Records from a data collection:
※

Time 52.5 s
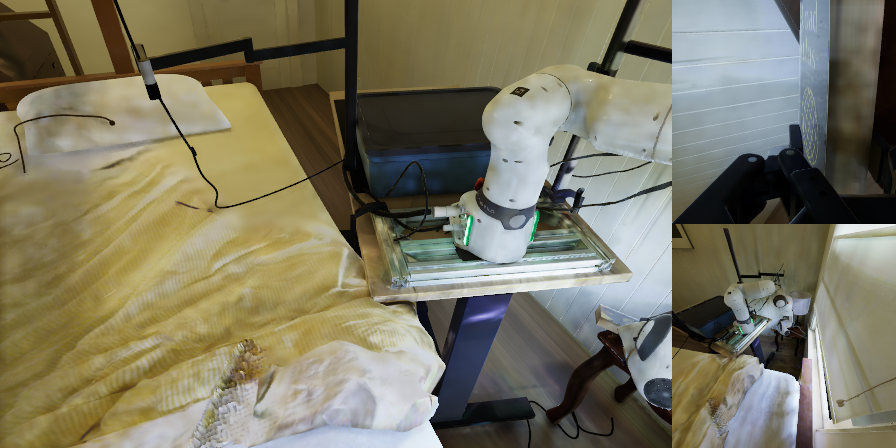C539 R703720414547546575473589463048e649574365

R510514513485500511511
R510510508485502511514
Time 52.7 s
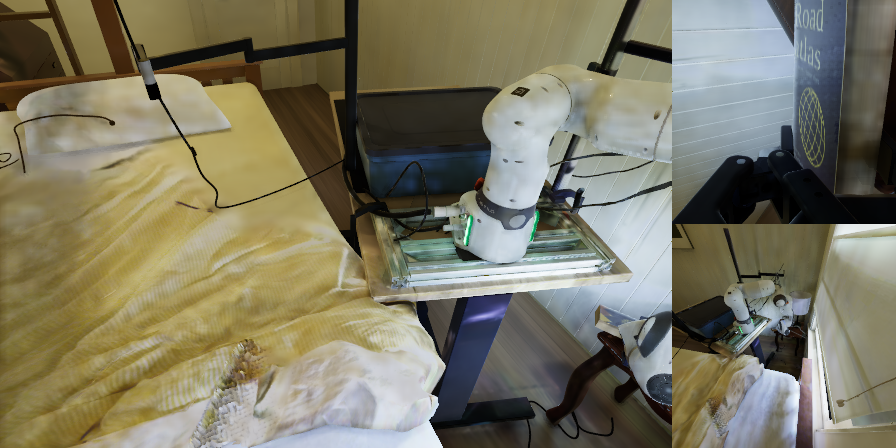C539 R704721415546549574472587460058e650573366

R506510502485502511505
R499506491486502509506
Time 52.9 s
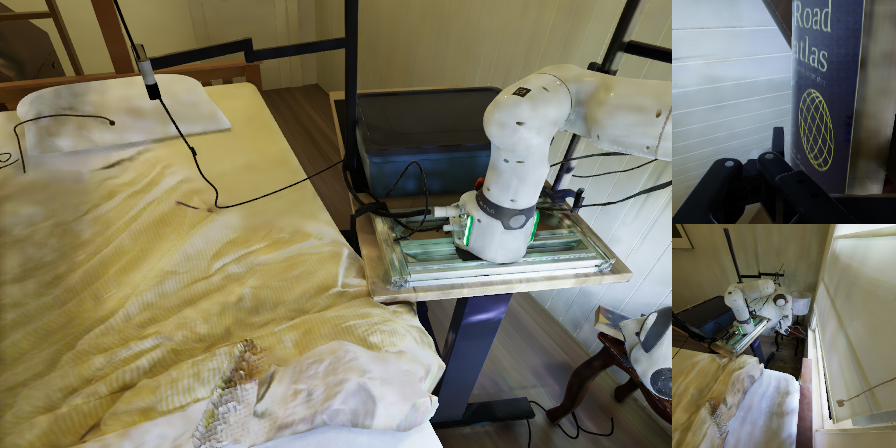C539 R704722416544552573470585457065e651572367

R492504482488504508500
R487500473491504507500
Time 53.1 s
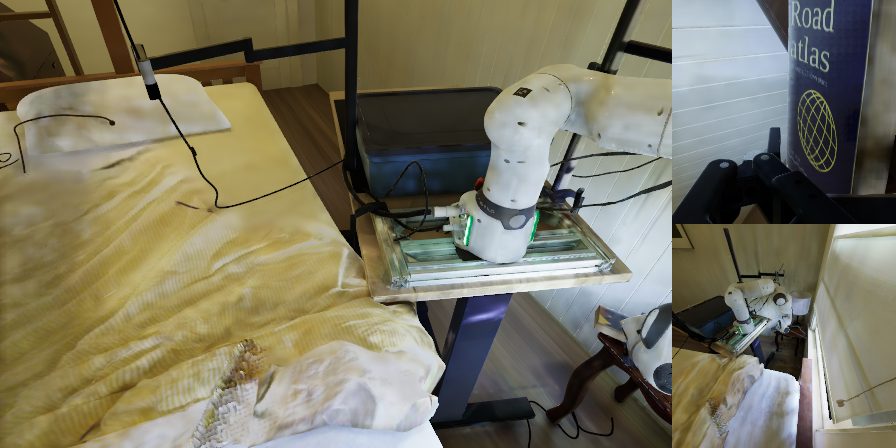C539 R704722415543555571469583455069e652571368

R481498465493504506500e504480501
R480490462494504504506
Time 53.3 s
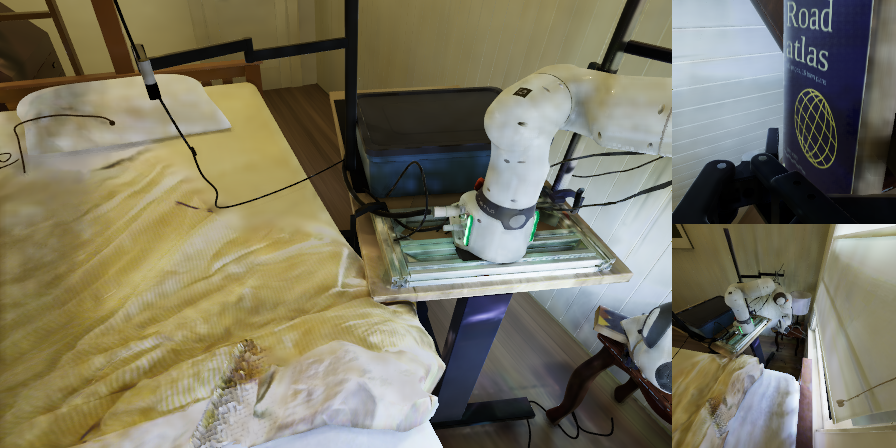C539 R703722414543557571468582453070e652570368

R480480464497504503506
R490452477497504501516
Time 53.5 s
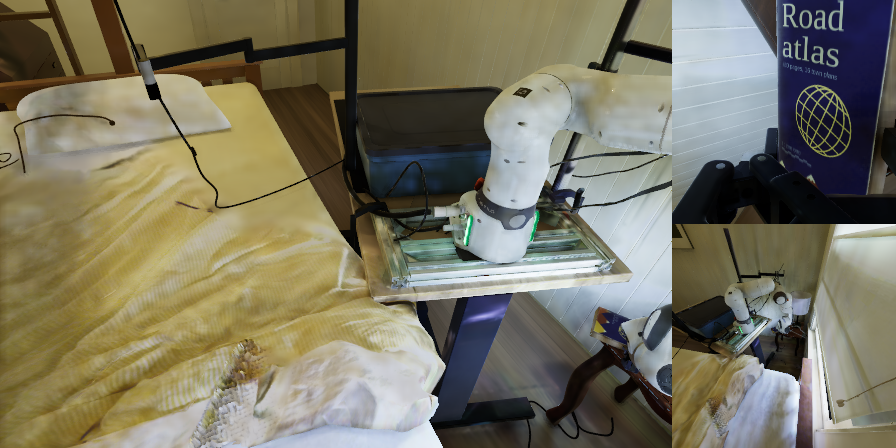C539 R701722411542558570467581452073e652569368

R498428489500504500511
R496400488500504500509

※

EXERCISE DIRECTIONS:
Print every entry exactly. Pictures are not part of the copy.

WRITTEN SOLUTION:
Time 52.5 s
C539 R703720414547546575473589463048e649574365

R510514513485500511511
R510510508485502511514
Time 52.7 s
C539 R704721415546549574472587460058e650573366

R506510502485502511505
R499506491486502509506
Time 52.9 s
C539 R704722416544552573470585457065e651572367

R492504482488504508500
R487500473491504507500
Time 53.1 s
C539 R704722415543555571469583455069e652571368

R481498465493504506500e504480501
R480490462494504504506
Time 53.3 s
C539 R703722414543557571468582453070e652570368

R480480464497504503506
R490452477497504501516
Time 53.5 s
C539 R701722411542558570467581452073e652569368

R498428489500504500511
R496400488500504500509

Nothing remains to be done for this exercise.